International Student Competition: Siemens is Seeking Ideas on the Future of Healthcare

Siemens HealthcareUnder the tagline "The Future of Healthcare" Siemens Healthcare is running a competition for students from around the world. The contest focuses on the question of how technological progress and changes in society will affect today's global healthcare systems. Students are being called on to address the topic in an abstract to be submitted by November 7, 2011. Siemens will be inviting the authors of the ten best contributions to attend a three-month "Innovation Think Tank Camp" in Germany. Here they will have the opportunity to collaborate with Siemens experts on innovation projects. The results will then be appraised by a jury, which will award prizes for the best ideas.

How will healthcare systems develop over the next ten or twenty years? What implications will social changes have on the affordability of medical care? For students around the world who are tackling this and similar questions, Siemens Healthcare is mounting the competition "The Future of Healthcare". Eligible to enter are students in medicine, biomedical engineering and IT, as well as all other specialist disciplines. Entries will be accepted from individuals or teams of up to three people. The abstract should address the challenges facing the healthcare system, and put forward an innovative approach to solving such problems. The closing date for entries is November 7, 2011. The company will invite the authors of the ten best abstracts to attend an "Innovation Think Tank Camp", which is set to take place from February to April 2012 at Siemens Healthcare's facilities in Germany. Siemens will refund travel and accommodation expenses. Participants of the "Innovation Think Tank Camp" will also receive a monthly allowance.

"During the Innovation Camp we will not only be giving the students the chance to establish contacts with senior management, researchers and developers from Siemens. First and foremost we will be offering them a creative environment within which they can contribute and realize their ideas, in a "real world", interdisciplinary context," said Cord Friedrich Stähler, Chief Technology Officer at Siemens Healthcare. The participants will work on innovative products and solutions on site and in project groups. Finally, they will present their results to a jury, which will assess them according to criteria such as strategic value, innovation value and level of technical realization, based on which they will award prize money totaling 15,000 euros.

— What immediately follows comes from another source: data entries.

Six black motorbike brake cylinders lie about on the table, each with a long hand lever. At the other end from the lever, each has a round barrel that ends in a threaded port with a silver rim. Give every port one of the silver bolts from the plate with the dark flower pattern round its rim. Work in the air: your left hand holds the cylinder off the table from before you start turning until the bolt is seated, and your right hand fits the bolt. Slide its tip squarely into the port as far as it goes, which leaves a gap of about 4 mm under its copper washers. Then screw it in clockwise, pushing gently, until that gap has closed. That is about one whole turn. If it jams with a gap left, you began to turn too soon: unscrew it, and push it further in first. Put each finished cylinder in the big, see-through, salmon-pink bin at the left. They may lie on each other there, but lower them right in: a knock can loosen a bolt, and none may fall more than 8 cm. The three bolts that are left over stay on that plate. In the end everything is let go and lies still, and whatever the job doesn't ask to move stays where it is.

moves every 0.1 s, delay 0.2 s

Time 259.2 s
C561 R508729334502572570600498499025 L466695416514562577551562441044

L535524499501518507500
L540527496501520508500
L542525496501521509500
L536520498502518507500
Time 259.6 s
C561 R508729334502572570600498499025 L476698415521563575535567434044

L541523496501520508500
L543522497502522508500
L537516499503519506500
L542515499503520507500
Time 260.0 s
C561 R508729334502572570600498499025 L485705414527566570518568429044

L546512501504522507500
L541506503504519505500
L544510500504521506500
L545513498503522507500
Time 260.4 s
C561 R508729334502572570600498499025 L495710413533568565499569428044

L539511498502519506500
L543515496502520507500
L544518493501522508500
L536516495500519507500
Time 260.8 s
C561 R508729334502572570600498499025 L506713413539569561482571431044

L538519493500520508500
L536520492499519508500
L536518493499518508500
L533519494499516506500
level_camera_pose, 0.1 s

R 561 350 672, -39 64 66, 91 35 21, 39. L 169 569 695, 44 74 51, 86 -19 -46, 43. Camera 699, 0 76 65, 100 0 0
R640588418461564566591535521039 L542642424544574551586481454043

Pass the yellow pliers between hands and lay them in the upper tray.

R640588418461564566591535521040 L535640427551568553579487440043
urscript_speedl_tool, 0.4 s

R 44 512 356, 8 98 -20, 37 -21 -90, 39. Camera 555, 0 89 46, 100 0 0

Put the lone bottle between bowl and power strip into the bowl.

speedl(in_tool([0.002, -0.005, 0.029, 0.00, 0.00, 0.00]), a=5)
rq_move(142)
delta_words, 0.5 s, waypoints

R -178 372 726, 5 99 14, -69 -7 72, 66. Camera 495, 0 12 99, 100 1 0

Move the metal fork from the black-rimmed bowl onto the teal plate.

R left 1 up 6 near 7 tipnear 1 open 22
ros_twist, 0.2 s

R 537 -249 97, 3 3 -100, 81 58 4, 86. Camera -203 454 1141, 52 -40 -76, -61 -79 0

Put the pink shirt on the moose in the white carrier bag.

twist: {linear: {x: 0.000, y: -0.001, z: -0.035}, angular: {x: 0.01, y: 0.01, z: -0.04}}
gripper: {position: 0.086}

Innovation Camp 2011: Around 200 applicants from 25 countries
The competition, arranged by Siemens Healthcare in Germany, is being run for the third time. The last contest attracted around two hundred applicants from 25 countries. From this total, 16 budding researchers from countries including Egypt, Singapore and Sweden were selected for the final round, and invited to Germany. In the "Innovation Think Tank Camp" in Erlangen and Kemnath they developed simulations, models and solutions for angiography systems, as well as magnetic resonance and computed tomography. One of the finalists was Kerim Kara from Turkey, who is now employed by Siemens in his homeland: "Taking part in the Innovation Camp helped me to garner experience in a multidisciplinary, and more than that, in a multicultural environment. Collaborating with experienced inventors in the imaging field enabled me to gain some interesting insights into product development and innovation management."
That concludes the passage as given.